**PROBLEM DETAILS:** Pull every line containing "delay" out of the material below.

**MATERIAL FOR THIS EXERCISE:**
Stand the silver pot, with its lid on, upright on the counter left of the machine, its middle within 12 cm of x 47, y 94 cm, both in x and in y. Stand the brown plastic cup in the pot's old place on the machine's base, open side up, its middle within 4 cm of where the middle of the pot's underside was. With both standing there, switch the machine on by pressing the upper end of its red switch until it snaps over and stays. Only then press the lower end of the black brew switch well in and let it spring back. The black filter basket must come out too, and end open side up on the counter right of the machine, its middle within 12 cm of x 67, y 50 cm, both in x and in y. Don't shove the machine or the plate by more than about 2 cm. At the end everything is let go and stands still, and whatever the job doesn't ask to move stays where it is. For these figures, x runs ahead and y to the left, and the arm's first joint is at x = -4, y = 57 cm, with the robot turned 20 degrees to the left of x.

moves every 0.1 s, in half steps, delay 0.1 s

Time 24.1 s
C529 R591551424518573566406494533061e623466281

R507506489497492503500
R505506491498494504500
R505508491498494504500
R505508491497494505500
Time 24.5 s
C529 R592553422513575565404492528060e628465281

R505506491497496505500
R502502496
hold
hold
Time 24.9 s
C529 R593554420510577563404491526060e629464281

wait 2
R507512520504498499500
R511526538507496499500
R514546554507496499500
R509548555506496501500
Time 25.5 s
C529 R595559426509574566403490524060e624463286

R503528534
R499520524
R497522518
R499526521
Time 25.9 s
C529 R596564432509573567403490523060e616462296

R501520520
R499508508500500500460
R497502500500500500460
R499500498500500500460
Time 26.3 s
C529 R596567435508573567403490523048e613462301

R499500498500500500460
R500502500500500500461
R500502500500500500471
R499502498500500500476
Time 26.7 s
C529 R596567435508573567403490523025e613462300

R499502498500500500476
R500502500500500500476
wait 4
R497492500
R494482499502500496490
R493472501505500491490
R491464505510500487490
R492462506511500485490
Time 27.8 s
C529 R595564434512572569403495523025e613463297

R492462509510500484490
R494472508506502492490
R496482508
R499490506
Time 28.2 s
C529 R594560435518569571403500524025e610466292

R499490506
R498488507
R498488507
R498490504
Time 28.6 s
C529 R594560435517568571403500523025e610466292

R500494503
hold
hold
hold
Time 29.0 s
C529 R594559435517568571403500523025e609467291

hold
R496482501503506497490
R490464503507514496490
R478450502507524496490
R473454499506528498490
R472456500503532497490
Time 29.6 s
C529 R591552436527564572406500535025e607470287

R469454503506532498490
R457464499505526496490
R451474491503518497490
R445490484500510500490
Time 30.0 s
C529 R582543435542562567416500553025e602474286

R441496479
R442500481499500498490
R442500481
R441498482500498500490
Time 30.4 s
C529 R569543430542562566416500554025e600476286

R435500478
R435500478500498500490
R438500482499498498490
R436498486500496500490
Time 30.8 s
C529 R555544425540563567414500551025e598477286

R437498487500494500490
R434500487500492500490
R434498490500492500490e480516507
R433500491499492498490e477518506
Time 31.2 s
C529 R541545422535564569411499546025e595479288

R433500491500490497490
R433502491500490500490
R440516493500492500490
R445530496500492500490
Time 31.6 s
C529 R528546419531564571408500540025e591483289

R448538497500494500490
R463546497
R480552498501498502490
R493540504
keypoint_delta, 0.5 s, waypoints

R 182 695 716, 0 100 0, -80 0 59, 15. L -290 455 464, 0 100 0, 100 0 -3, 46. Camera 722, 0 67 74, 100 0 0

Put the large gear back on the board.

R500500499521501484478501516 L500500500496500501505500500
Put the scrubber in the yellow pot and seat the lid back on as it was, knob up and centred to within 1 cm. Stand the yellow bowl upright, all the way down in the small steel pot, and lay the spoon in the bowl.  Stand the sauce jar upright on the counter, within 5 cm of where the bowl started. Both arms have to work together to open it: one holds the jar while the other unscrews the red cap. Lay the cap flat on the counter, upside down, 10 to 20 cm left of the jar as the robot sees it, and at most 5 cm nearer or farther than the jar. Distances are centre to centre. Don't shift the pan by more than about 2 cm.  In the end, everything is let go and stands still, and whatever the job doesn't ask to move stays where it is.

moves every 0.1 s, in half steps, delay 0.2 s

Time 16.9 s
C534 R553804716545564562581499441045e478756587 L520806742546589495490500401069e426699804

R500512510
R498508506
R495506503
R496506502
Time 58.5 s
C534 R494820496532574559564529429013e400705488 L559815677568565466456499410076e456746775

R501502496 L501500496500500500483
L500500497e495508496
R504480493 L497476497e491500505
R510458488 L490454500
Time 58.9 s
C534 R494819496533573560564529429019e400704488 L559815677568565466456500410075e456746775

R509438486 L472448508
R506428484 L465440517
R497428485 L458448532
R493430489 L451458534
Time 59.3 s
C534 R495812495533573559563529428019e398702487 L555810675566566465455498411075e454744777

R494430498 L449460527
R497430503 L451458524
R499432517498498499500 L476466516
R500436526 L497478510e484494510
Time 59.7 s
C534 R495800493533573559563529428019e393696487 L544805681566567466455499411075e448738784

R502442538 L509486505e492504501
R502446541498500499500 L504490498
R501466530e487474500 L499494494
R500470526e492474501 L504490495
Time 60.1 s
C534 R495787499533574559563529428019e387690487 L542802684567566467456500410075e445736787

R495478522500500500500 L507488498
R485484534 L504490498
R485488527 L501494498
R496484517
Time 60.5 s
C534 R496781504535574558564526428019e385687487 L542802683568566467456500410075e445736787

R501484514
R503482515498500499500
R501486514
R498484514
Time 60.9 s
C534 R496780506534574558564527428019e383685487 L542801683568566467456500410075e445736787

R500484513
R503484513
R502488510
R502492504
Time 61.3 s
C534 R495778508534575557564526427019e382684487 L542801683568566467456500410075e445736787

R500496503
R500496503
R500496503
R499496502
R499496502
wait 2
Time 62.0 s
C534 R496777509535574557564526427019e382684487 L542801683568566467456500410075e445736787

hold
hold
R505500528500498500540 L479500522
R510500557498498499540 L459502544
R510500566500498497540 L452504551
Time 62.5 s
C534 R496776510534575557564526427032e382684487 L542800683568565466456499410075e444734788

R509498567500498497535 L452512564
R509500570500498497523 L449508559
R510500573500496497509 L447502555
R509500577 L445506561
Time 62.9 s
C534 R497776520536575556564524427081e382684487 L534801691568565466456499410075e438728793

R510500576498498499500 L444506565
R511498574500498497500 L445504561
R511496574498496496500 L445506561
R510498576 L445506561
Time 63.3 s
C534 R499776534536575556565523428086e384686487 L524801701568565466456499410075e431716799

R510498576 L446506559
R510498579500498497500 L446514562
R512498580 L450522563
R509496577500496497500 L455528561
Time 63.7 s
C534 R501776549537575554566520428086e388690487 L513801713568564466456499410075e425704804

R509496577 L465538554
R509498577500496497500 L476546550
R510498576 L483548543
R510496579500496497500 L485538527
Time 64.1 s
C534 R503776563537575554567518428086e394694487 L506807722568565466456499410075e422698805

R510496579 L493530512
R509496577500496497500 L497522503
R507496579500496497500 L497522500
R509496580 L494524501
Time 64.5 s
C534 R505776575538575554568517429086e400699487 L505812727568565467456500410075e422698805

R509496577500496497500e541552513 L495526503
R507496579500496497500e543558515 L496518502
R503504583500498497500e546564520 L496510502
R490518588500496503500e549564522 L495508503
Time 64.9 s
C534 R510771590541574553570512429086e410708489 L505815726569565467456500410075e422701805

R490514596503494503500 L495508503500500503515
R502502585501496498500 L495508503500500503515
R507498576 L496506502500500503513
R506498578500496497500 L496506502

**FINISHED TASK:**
moves every 0.1 s, in half steps, delay 0.1 s
moves every 0.1 s, in half steps, delay 0.2 s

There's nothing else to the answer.